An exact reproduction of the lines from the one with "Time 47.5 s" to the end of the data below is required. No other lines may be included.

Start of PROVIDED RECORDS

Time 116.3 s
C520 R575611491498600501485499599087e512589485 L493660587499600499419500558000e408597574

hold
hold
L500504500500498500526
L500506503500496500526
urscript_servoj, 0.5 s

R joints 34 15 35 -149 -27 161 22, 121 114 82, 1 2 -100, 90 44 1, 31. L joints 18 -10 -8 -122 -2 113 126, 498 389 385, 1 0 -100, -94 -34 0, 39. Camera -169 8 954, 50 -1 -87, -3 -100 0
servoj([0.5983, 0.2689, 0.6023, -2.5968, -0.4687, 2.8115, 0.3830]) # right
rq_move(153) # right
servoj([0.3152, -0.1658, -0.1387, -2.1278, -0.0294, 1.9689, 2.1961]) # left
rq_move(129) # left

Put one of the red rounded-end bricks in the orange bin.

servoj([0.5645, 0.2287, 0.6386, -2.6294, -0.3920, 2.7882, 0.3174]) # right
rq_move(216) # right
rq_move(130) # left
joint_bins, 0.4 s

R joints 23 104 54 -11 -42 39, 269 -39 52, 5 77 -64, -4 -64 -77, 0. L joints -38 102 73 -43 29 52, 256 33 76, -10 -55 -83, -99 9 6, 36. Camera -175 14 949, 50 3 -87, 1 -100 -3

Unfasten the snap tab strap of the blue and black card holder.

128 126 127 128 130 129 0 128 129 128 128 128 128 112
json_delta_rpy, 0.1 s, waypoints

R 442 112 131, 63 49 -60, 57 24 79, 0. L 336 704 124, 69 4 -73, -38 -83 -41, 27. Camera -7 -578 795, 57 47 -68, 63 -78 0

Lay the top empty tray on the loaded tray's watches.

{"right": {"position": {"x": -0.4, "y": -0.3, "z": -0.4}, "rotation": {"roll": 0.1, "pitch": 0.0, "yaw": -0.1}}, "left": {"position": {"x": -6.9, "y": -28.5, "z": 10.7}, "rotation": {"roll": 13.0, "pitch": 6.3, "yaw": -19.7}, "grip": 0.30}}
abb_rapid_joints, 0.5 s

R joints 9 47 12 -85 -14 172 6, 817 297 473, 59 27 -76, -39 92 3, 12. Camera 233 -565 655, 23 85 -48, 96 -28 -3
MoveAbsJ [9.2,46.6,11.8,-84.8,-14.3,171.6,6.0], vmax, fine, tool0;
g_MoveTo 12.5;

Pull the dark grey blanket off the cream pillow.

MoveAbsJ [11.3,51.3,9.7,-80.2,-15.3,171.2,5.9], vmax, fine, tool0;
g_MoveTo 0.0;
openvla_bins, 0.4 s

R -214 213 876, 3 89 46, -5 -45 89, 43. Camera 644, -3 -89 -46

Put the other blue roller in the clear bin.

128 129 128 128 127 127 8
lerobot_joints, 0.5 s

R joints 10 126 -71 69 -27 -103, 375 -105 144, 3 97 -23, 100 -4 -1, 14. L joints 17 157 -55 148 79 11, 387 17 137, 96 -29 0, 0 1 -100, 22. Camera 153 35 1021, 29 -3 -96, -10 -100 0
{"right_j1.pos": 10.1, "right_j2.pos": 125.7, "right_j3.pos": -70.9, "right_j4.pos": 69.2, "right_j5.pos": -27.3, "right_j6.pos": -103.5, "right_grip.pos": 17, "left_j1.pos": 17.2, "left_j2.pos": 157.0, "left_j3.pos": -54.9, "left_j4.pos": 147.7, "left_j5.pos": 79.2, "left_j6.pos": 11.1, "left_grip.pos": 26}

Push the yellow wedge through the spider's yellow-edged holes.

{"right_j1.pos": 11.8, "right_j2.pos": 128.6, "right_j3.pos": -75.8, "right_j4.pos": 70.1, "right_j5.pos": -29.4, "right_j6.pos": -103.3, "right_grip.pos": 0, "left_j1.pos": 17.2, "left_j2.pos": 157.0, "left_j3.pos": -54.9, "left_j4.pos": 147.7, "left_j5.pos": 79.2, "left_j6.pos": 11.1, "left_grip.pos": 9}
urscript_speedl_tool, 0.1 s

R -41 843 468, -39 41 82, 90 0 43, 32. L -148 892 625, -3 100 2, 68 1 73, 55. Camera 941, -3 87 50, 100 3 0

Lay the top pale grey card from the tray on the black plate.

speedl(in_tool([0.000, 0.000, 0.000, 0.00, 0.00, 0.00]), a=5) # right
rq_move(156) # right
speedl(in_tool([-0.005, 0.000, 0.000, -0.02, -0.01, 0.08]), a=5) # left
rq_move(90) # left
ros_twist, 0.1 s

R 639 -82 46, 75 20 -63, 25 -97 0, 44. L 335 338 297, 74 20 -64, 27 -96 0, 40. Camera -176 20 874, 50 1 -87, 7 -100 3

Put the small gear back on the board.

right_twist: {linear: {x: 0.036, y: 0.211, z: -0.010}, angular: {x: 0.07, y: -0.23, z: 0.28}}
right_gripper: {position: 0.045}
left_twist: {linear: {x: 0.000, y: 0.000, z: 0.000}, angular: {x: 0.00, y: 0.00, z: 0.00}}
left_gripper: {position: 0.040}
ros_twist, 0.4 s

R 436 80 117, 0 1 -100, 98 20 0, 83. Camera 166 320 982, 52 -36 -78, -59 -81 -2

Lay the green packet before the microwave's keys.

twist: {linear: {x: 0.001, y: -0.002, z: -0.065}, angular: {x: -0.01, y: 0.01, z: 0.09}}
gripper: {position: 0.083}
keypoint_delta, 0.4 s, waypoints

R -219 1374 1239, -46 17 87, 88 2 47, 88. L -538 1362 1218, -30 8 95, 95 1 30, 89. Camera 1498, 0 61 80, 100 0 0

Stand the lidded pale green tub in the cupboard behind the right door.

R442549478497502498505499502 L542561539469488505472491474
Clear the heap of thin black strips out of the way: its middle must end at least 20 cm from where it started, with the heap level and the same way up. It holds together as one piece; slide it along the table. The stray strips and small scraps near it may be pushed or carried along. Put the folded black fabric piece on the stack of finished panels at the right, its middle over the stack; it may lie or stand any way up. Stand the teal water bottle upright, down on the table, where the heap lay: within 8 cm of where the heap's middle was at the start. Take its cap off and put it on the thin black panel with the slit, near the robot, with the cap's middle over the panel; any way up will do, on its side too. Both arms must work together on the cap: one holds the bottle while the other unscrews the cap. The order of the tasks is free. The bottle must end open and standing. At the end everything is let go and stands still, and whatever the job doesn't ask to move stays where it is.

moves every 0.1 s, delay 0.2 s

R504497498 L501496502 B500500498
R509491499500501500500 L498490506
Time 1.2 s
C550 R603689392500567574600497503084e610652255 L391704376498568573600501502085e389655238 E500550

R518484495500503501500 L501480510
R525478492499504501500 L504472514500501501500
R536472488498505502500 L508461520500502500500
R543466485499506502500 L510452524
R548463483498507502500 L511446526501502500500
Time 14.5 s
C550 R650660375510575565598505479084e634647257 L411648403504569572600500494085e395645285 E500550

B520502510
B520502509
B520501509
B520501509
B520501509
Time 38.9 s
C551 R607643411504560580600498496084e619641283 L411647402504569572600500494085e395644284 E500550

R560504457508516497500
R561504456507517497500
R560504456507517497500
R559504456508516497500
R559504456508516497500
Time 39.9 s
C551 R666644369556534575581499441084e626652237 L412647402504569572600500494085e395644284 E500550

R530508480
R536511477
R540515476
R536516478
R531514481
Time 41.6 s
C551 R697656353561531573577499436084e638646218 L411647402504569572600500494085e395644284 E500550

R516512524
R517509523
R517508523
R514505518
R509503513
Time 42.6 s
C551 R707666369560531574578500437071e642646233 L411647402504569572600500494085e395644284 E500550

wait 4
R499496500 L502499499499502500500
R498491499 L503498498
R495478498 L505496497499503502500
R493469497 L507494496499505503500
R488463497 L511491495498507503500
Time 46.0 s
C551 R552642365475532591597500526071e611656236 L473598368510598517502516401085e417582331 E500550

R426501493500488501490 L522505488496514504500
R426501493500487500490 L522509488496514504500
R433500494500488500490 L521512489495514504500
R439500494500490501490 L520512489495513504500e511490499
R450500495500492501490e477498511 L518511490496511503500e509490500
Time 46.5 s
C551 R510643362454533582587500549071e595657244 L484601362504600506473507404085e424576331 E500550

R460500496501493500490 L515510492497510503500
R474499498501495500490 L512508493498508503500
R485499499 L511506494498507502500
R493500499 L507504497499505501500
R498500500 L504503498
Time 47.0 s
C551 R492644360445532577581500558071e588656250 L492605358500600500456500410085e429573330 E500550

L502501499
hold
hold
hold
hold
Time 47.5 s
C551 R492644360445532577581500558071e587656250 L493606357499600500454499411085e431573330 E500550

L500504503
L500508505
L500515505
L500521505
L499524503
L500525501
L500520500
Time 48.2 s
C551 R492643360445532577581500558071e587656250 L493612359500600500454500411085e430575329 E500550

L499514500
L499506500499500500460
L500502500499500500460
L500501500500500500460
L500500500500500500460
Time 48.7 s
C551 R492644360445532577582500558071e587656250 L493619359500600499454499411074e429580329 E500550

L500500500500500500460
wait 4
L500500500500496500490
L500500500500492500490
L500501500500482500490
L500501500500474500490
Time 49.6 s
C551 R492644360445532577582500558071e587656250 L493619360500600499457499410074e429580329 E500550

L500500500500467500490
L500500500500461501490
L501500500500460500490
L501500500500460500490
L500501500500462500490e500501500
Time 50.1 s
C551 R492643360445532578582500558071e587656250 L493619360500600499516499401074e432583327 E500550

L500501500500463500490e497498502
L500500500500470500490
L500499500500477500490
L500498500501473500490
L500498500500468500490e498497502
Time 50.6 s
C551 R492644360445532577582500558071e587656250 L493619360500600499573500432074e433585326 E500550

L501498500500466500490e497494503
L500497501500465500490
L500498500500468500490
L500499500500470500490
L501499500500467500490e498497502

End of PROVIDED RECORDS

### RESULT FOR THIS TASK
Time 47.5 s
C551 R492644360445532577581500558071e587656250 L493606357499600500454499411085e431573330 E500550

L500504503
L500508505
L500515505
L500521505
L499524503
L500525501
L500520500
Time 48.2 s
C551 R492643360445532577581500558071e587656250 L493612359500600500454500411085e430575329 E500550

L499514500
L499506500499500500460
L500502500499500500460
L500501500500500500460
L500500500500500500460
Time 48.7 s
C551 R492644360445532577582500558071e587656250 L493619359500600499454499411074e429580329 E500550

L500500500500500500460
wait 4
L500500500500496500490
L500500500500492500490
L500501500500482500490
L500501500500474500490
Time 49.6 s
C551 R492644360445532577582500558071e587656250 L493619360500600499457499410074e429580329 E500550

L500500500500467500490
L500500500500461501490
L501500500500460500490
L501500500500460500490
L500501500500462500490e500501500
Time 50.1 s
C551 R492643360445532578582500558071e587656250 L493619360500600499516499401074e432583327 E500550

L500501500500463500490e497498502
L500500500500470500490
L500499500500477500490
L500498500501473500490
L500498500500468500490e498497502
Time 50.6 s
C551 R492644360445532577582500558071e587656250 L493619360500600499573500432074e433585326 E500550

L501498500500466500490e497494503
L500497501500465500490
L500498500500468500490
L500499500500470500490
L501499500500467500490e498497502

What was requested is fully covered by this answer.